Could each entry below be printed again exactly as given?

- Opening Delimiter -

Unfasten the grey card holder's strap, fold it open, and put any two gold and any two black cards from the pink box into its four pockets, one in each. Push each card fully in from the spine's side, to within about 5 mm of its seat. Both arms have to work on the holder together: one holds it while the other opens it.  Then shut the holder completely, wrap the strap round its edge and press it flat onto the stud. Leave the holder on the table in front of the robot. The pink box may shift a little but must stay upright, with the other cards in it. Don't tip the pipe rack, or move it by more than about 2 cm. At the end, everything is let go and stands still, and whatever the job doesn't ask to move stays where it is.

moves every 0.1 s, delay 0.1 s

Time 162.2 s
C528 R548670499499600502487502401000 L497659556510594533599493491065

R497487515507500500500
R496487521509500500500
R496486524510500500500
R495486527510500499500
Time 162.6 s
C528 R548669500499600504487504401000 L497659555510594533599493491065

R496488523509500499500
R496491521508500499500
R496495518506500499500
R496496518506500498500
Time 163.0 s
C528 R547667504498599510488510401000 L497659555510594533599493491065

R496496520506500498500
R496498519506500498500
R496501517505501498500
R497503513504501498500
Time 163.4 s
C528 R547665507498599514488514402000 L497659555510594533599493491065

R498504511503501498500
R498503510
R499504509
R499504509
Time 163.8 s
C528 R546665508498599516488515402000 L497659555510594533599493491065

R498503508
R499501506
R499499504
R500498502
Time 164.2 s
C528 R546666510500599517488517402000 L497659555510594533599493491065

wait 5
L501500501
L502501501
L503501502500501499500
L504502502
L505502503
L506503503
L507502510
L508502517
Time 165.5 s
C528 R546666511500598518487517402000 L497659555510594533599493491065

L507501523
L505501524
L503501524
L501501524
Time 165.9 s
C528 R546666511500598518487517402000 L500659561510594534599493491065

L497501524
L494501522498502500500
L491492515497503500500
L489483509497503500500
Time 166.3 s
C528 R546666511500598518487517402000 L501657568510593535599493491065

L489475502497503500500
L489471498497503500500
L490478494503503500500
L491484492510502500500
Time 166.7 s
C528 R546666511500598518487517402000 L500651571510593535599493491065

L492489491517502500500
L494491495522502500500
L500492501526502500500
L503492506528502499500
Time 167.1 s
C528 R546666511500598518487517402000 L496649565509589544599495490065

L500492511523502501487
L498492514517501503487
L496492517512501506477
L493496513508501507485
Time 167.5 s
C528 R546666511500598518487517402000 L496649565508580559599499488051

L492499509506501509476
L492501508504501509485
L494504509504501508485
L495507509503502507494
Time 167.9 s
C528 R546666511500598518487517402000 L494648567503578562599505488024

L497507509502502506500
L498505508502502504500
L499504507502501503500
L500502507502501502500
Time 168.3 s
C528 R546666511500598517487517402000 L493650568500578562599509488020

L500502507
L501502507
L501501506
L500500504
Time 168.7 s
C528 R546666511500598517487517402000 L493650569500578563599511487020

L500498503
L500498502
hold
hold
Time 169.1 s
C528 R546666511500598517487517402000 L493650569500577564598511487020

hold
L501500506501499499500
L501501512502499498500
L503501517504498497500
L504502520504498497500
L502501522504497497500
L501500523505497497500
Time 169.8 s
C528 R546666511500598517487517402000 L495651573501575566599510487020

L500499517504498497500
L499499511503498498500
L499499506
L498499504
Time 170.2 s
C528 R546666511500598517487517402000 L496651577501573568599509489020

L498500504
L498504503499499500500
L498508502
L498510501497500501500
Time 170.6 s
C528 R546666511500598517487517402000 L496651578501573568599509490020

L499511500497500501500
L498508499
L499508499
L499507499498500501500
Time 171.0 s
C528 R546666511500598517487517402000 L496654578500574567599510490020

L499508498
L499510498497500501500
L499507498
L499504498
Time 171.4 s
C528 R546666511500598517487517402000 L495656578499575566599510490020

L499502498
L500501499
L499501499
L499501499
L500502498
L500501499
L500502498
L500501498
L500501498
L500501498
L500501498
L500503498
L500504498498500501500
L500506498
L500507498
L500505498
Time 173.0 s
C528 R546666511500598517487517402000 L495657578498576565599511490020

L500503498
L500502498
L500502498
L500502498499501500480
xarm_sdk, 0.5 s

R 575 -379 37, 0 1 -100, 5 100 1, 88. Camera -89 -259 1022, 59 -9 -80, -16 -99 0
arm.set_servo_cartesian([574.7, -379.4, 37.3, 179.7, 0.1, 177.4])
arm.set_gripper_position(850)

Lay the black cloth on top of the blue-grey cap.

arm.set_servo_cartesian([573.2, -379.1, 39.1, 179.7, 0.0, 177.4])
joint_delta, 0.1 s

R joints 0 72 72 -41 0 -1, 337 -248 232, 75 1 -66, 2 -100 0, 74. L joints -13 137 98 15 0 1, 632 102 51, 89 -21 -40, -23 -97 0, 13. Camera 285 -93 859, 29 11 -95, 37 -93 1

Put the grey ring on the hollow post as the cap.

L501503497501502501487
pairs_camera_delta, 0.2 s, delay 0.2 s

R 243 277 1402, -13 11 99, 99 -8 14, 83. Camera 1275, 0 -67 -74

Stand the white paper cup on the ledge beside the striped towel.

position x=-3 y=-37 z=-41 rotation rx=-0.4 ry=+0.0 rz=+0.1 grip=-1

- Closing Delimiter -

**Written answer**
Unfasten the grey card holder's strap, fold it open, and put any two gold and any two black cards from the pink box into its four pockets, one in each. Push each card fully in from the spine's side, to within about 5 mm of its seat. Both arms have to work on the holder together: one holds it while the other opens it.  Then shut the holder completely, wrap the strap round its edge and press it flat onto the stud. Leave the holder on the table in front of the robot. The pink box may shift a little but must stay upright, with the other cards in it. Don't tip the pipe rack, or move it by more than about 2 cm. At the end, everything is let go and stands still, and whatever the job doesn't ask to move stays where it is.

moves every 0.1 s, delay 0.1 s

Time 162.2 s
C528 R548670499499600502487502401000 L497659556510594533599493491065

R497487515507500500500
R496487521509500500500
R496486524510500500500
R495486527510500499500
Time 162.6 s
C528 R548669500499600504487504401000 L497659555510594533599493491065

R496488523509500499500
R496491521508500499500
R496495518506500499500
R496496518506500498500
Time 163.0 s
C528 R547667504498599510488510401000 L497659555510594533599493491065

R496496520506500498500
R496498519506500498500
R496501517505501498500
R497503513504501498500
Time 163.4 s
C528 R547665507498599514488514402000 L497659555510594533599493491065

R498504511503501498500
R498503510
R499504509
R499504509
Time 163.8 s
C528 R546665508498599516488515402000 L497659555510594533599493491065

R498503508
R499501506
R499499504
R500498502
Time 164.2 s
C528 R546666510500599517488517402000 L497659555510594533599493491065

wait 5
L501500501
L502501501
L503501502500501499500
L504502502
L505502503
L506503503
L507502510
L508502517
Time 165.5 s
C528 R546666511500598518487517402000 L497659555510594533599493491065

L507501523
L505501524
L503501524
L501501524
Time 165.9 s
C528 R546666511500598518487517402000 L500659561510594534599493491065

L497501524
L494501522498502500500
L491492515497503500500
L489483509497503500500
Time 166.3 s
C528 R546666511500598518487517402000 L501657568510593535599493491065

L489475502497503500500
L489471498497503500500
L490478494503503500500
L491484492510502500500
Time 166.7 s
C528 R546666511500598518487517402000 L500651571510593535599493491065

L492489491517502500500
L494491495522502500500
L500492501526502500500
L503492506528502499500
Time 167.1 s
C528 R546666511500598518487517402000 L496649565509589544599495490065

L500492511523502501487
L498492514517501503487
L496492517512501506477
L493496513508501507485
Time 167.5 s
C528 R546666511500598518487517402000 L496649565508580559599499488051

L492499509506501509476
L492501508504501509485
L494504509504501508485
L495507509503502507494
Time 167.9 s
C528 R546666511500598518487517402000 L494648567503578562599505488024

L497507509502502506500
L498505508502502504500
L499504507502501503500
L500502507502501502500
Time 168.3 s
C528 R546666511500598517487517402000 L493650568500578562599509488020

L500502507
L501502507
L501501506
L500500504
Time 168.7 s
C528 R546666511500598517487517402000 L493650569500578563599511487020

L500498503
L500498502
hold
hold
Time 169.1 s
C528 R546666511500598517487517402000 L493650569500577564598511487020

hold
L501500506501499499500
L501501512502499498500
L503501517504498497500
L504502520504498497500
L502501522504497497500
L501500523505497497500
Time 169.8 s
C528 R546666511500598517487517402000 L495651573501575566599510487020

L500499517504498497500
L499499511503498498500
L499499506
L498499504
Time 170.2 s
C528 R546666511500598517487517402000 L496651577501573568599509489020

L498500504
L498504503499499500500
L498508502
L498510501497500501500
Time 170.6 s
C528 R546666511500598517487517402000 L496651578501573568599509490020

L499511500497500501500
L498508499
L499508499
L499507499498500501500
Time 171.0 s
C528 R546666511500598517487517402000 L496654578500574567599510490020

L499508498
L499510498497500501500
L499507498
L499504498
Time 171.4 s
C528 R546666511500598517487517402000 L495656578499575566599510490020

L499502498
L500501499
L499501499
L499501499
L500502498
L500501499
L500502498
L500501498
L500501498
L500501498
L500501498
L500503498
L500504498498500501500
L500506498
L500507498
L500505498
Time 173.0 s
C528 R546666511500598517487517402000 L495657578498576565599511490020

L500503498
L500502498
L500502498
L500502498499501500480
xarm_sdk, 0.5 s

R 575 -379 37, 0 1 -100, 5 100 1, 88. Camera -89 -259 1022, 59 -9 -80, -16 -99 0
arm.set_servo_cartesian([574.7, -379.4, 37.3, 179.7, 0.1, 177.4])
arm.set_gripper_position(850)

Lay the black cloth on top of the blue-grey cap.

arm.set_servo_cartesian([573.2, -379.1, 39.1, 179.7, 0.0, 177.4])
joint_delta, 0.1 s

R joints 0 72 72 -41 0 -1, 337 -248 232, 75 1 -66, 2 -100 0, 74. L joints -13 137 98 15 0 1, 632 102 51, 89 -21 -40, -23 -97 0, 13. Camera 285 -93 859, 29 11 -95, 37 -93 1

Put the grey ring on the hollow post as the cap.

L501503497501502501487
pairs_camera_delta, 0.2 s, delay 0.2 s

R 243 277 1402, -13 11 99, 99 -8 14, 83. Camera 1275, 0 -67 -74

Stand the white paper cup on the ledge beside the striped towel.

position x=-3 y=-37 z=-41 rotation rx=-0.4 ry=+0.0 rz=+0.1 grip=-1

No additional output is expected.